Let ${\mathbf{a}}^{\ast }$ be a solution of this system. Substitution then of ${\mathbf{a}}^{\ast }$ into (22) yields (21). The solution $y\left(x\right)$ satisfying ${\mathbf{a}}^{\ast }=\Phi \left(y\right)$ is a solution of the nonlinear VFIE (21).    □

3. Solving VFIE of Convolution Type

The method described in the previous section requires the existence and construction in closed form of the inverse operator ${\mathcal{J}}^{-1}$ of the linear Volterra operator of the second kind $\mathcal{J}$. Finding the exact inverse is not an easy task, and in many cases it is not possible. Polyanin and Manzhirov [104] provide the closed-form solution for several classes of linear Volterra integral equations (VIE) of the second kind. Here, we distinguish and deal with the special case of the VIE of convolution type that can be explicitly solved by applying the Laplace transform method.

It is well known that the Laplace transform of a function $f\left(x\right)$ defined for all $x\ge 0$ is a function $F\left(s\right)$ of the variable s defined by

$$F\left(s\right)=\mathcal{L}\left(f\right)={\int }_0^{\infty }{e}^{-sx}f\left(x\right)dx,$$

where $\mathcal{L}$ denotes the Laplace transform operator, which is linear and injective.

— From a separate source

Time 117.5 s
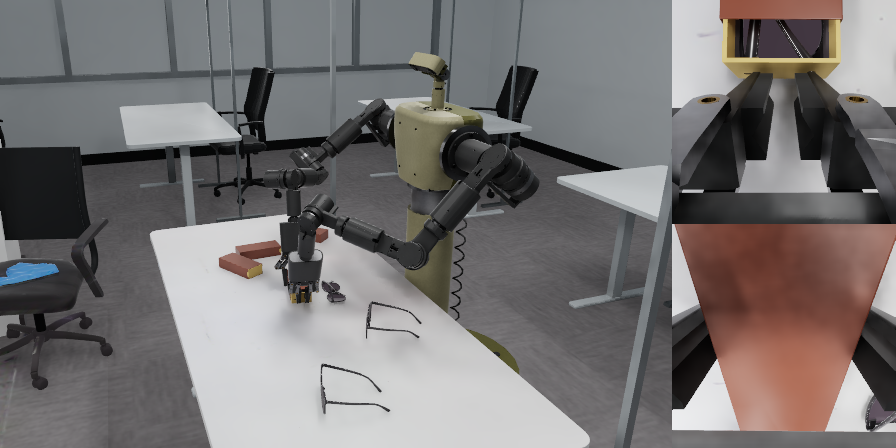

Suppose $f\left(x\right)$ is continuous and of exponential order; that is, there exist real constants $\gamma$ and M such that $\left|f\left(x\right)\right|\le M{e}^{\gamma x}$ for all $x\ge 0$. Then the Laplace transform of f exists for all $s>\gamma$. The inverse of the Laplace transform is $f\left(x\right)={\mathcal{L}}^{-1}\left(F\right)$. The convolution of two functions of exponential order $f,g$ is defined by

$$(f\ast g)\left(x\right)={\int }_0^{x}f(x-t)g\left(t\right)dt,$$

and $\mathcal{L}(f\ast g)=\mathcal{L}\left(f\right)\mathcal{L}\left(g\right)$ (see for example [109,110]).

Let the linear Volterra integral operator $\mathcal{K}$ in (3) be of convolution type, i.e.,

$$\mathcal{K}y\left(x\right)=\sum _{i=1}^n{\int }_0^x{k}_i(x-t)y\left(t\right)dt=\sum _{i=1}^n\left(k_i\ast y\right)\left(x\right),$$

(23)

and let the convolution-type Volterra integral equation (CVIE) of the second kind

$$\mathcal{J}y\left(x\right)=y\left(x\right)-\mathcal{K}y\left(x\right)=y\left(x\right)-\sum _{i=1}^n\left(k_i\ast y\right)\left(x\right)=r\left(x\right),r\in X.$$

(24)

By applying the Laplace transform operator on both sides of (24) and utilizing the convolution theorem, we get

$$\begin{array}{ccc}\hfill \mathcal{L}\left\{\mathcal{J}y\right\}& =& \mathcal{L}\left\{y-\sum _{i=1}^n\left(k_i\ast y\right)\right\}\hfill \\ & =& Y\left(s\right)-Y\left(s\right)\sum _{i=1}^n{K}_i\left(s\right)=R\left(s\right),\hfill \end{array}$$

where $Y\left(s\right)=\mathcal{L}\left\{y\right\}$, $K_i\left(s\right)=\mathcal{L}\left\{k_i\right\},i=1,2,\dots ,m,$ and $R\left(s\right)=\mathcal{L}\left\{r\right\}$. Multiplication by the transfer function

$$Q\left(s\right)=\frac{1}{1-\left(K_1\left(s\right)+K_2\left(s\right)+\cdots +K_n\left(s\right)\right)},$$

yields

$$Y\left(s\right)=R\left(s\right)Q\left(s\right).$$

Taking the inverse Laplace transform, we obtain the solution of (24), namely

$$y={\mathcal{J}}^{-1}r={\mathcal{L}}^{-1}\left\{R\left(s\right)Q\left(s\right)\right\}.$$

(25)

Since the Equation (25) holds for every $r\left(x\right)\in X$, it also implies that the operator $\mathcal{J}$ is bijective.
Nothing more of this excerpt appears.